Sourced from reputable professionals and experts, these questions tackle the basics of the illness, symptoms, treatment, and prevention. Let’s start with an explanation of the illness itself.

1. What is COVID-19?

COVID-19 is the official World Health Organization (WHO) name for the Coronavirus Disease 2019 – throughout this article, we’ll simply call it “coronavirus.”

It’s a respiratory illness brought on by Severe Acute Respiratory Syndrome Coronavirus 2 (SARS-CoV-2), that can cause mild to fatal symptoms. To avoid confusion with the 2003 SARS outbreak, the WHO has refrained from using this term to communicate about the current illness.

While the common human coronavirus is already known about, the current strain we’re dealing with is potentially zoonotic in origin. This means until now it was found primarily in animals.

A virus mutation enabled it to transfer to humans and be spread through the population.
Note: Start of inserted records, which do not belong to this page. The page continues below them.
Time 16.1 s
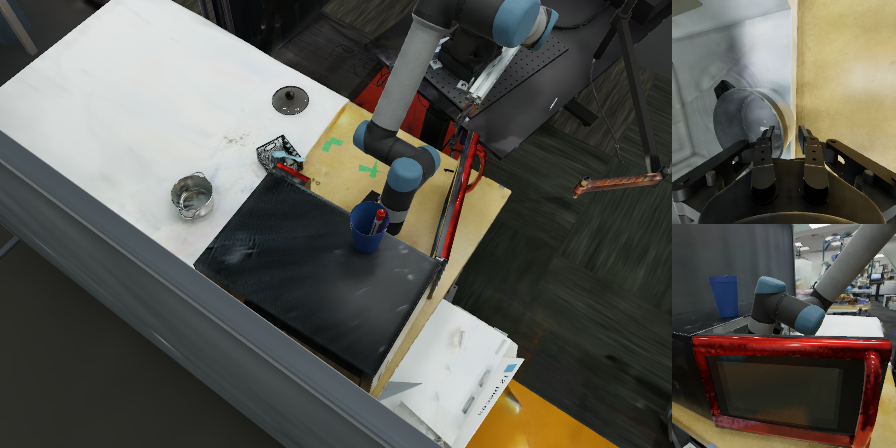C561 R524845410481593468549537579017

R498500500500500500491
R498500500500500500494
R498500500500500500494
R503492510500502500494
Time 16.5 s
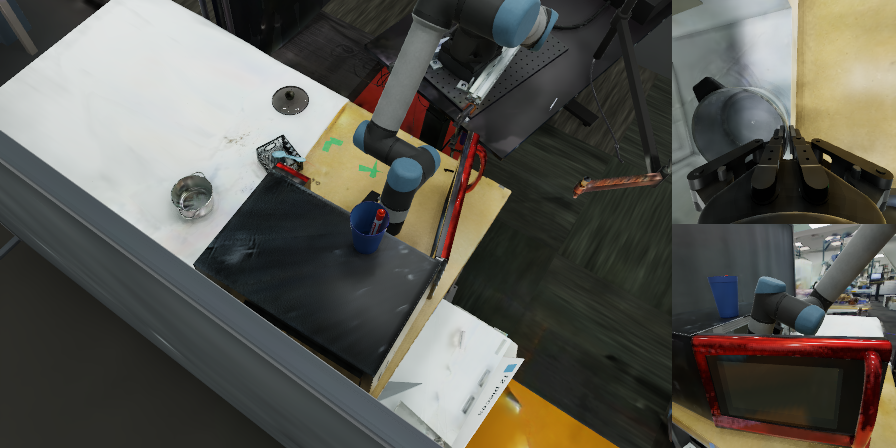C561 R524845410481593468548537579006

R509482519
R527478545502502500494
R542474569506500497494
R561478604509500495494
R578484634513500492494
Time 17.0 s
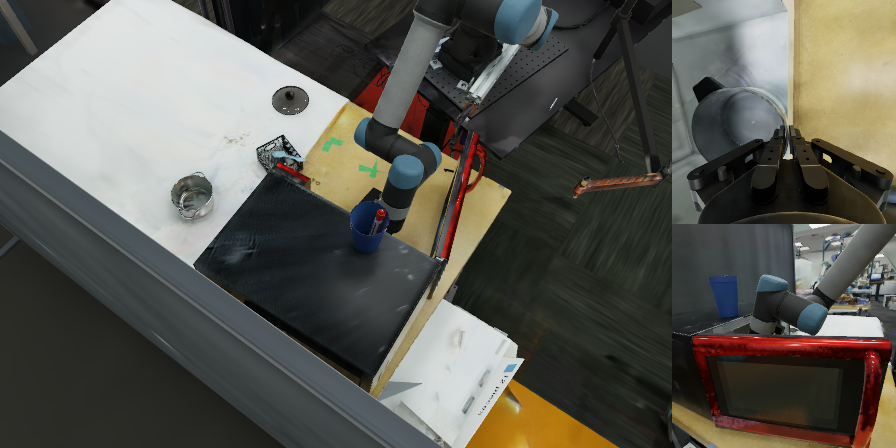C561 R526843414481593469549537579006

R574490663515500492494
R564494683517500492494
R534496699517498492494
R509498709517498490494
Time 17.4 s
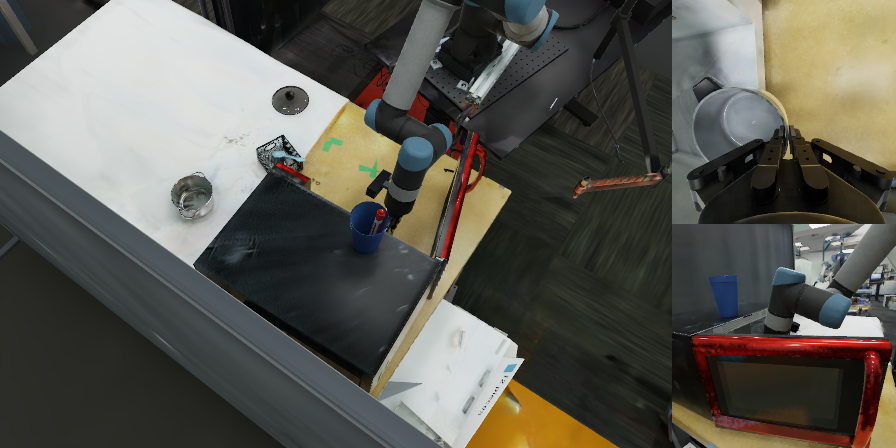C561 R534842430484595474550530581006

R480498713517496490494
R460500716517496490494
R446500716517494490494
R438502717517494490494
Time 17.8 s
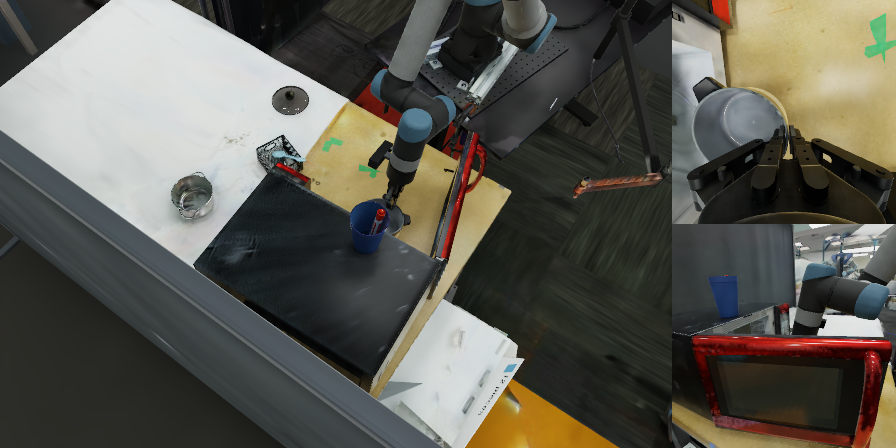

Since we have not previously had exposure to this strain of the virus, it’s known as ’novel’. As such, we don’t have any prior immunity to it even though our bodies have likely encountered the human variant at some point.

2. How is Coronavirus Spread?

The Centers for Disease Control and Prevention (CDC) has reported that while they are still learning more about how the coronavirus disease spreads, they do know several key indicators:

  • Proximity: The CDC states the illness can be spread from person-to-person within a six-foot radius.
  • Respiratory droplets: Droplets created when someone sneezes or coughs can infect another person who gets them in their nose or mouth.

Researchers and health professionals are still monitoring other forms of how the disease spreads. However, as of yet, no other form of potential spreading has been identified that’s more dominant or probable than the two listed above.

Another aspect of the illness is ’community spread’. This is essentially when some people in a given region become infected without understanding whether they’ve had any known contact with an infected person, or traveled to a region with known positive cases.

In the United States, all 50 states have reported cases at this time. Out of those, 46 states have reported evidence of community spread, while the remaining states are still ‘undetermined.’

3. What Are the Typical Symptoms of Coronavirus?

There are several verified symptoms to be aware of, and the effect on an individual has been from mild to fatal. However, predicting fatality rates in the midst of a pandemic comes with a lot of caveats, according to researchers, which is why we won’t be sharing numbers in this piece.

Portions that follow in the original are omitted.